Date Posted: 15-Sep-2006 at 08:43
Originally posted by konstantinius

Nappoleon just didn't know where to stop. He'd go on and fight war after war untill, at some point, someone would defeat him. It was the same with Hitler; if Alexander had lived longer and continue conquering he too would've been defeated regardless of the fact that he might reach the shores of Japan before that happened.
In short, it is the usual bug that all conquerors exhibit. For, if you stop conquering, what do you become then?  
 
 
Yes, you are right.   But you have to judge the big conquerors mainly by
the LEGACY that they give to their own people, not only by their battles and wars.
Don't forget that we are talking of men who change the course of history.

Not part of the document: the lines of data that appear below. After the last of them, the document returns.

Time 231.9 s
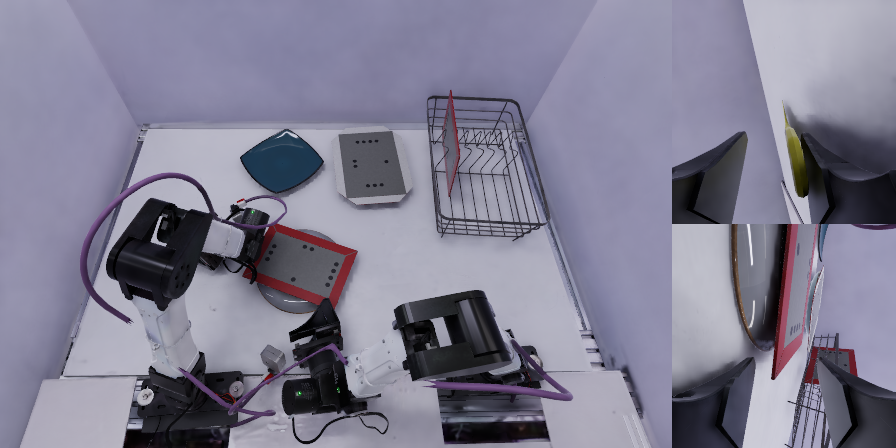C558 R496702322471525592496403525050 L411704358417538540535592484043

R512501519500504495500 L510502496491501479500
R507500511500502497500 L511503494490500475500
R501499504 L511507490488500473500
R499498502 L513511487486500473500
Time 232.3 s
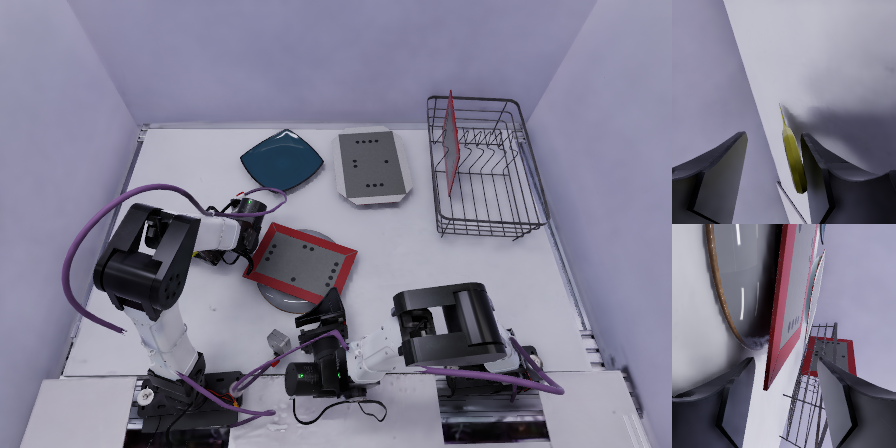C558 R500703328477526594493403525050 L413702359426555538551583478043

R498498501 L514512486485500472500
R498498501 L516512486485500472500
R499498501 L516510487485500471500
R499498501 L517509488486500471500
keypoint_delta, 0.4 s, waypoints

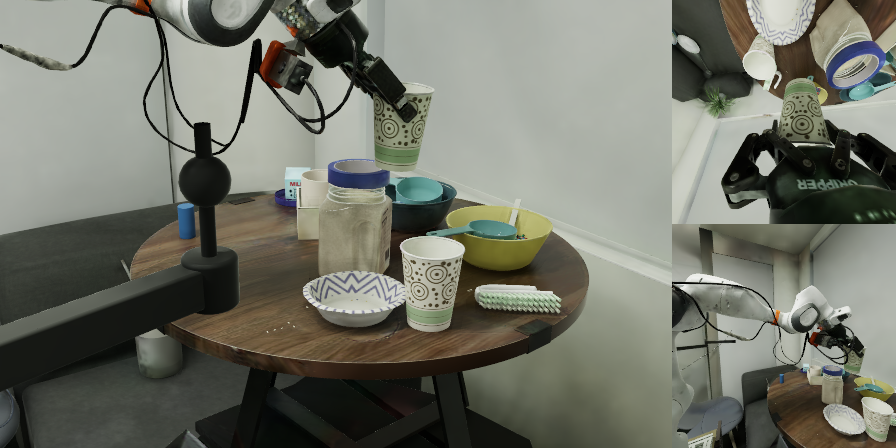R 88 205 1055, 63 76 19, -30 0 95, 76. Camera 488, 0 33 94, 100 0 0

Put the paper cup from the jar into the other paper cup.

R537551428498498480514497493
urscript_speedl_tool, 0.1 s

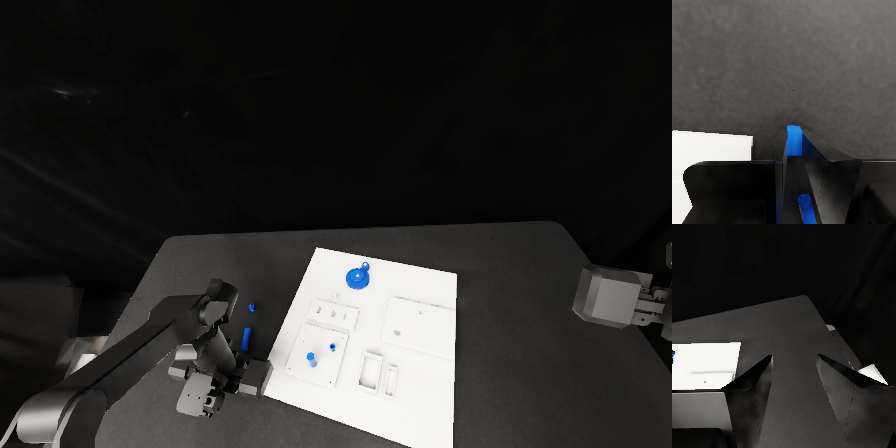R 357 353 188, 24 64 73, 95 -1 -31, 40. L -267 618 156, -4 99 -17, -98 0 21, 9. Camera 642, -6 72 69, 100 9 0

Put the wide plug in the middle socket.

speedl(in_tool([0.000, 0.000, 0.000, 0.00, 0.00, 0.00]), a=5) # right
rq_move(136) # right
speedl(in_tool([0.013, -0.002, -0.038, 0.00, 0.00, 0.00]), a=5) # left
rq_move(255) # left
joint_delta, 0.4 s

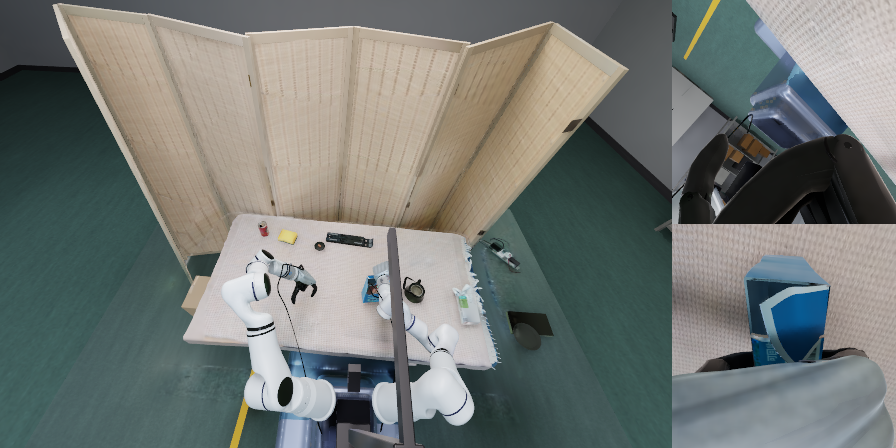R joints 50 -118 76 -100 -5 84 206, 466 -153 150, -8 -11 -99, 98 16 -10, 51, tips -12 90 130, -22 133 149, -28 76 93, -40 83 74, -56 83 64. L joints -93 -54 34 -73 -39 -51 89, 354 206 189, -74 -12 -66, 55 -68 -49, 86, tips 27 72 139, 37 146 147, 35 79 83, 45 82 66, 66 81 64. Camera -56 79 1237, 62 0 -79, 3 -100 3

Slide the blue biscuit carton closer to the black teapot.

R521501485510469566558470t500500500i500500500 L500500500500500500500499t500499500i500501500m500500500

Caesar gave to the Romans the legacy of the Roman Empire, Alexander gave to the Greeks the legacy of the Hellenism, but Napoleon what gave to the French people?
He spread the ideals of the French revolution to all Europe (as Bruno said), but France in the next generations simply disappeared as european superpower.  After just fifty years from Napoleon's death, France was humiliated by Germany and had lost the worlwide leadership to the British empire.
We have to wonder what would have happened to France if Napoleon had not sold the Louisiana territories to the newborn US (and had done his planned campaign in the new world).   Maria d.


Posted By: Peter III
Date Posted: 15-Sep-2006 at 18:38
Finally, the reference to the "fear of british invasion" was related to the answers to the forumer "Mosquito". 
 
My point is, he never mentioned that either.


Posted By: Timotheus
Date Posted: 15-Sep-2006 at 23:58
Originally posted by maria d.

Timotheus, the answer is too much elementary....Nearly all the great military leaders, who lost their conquests, overstretched for some reason!
We have to enter in a detailed analysis in order to answer correctly the question about the "biggest mistake" of Napoleon. Maria d.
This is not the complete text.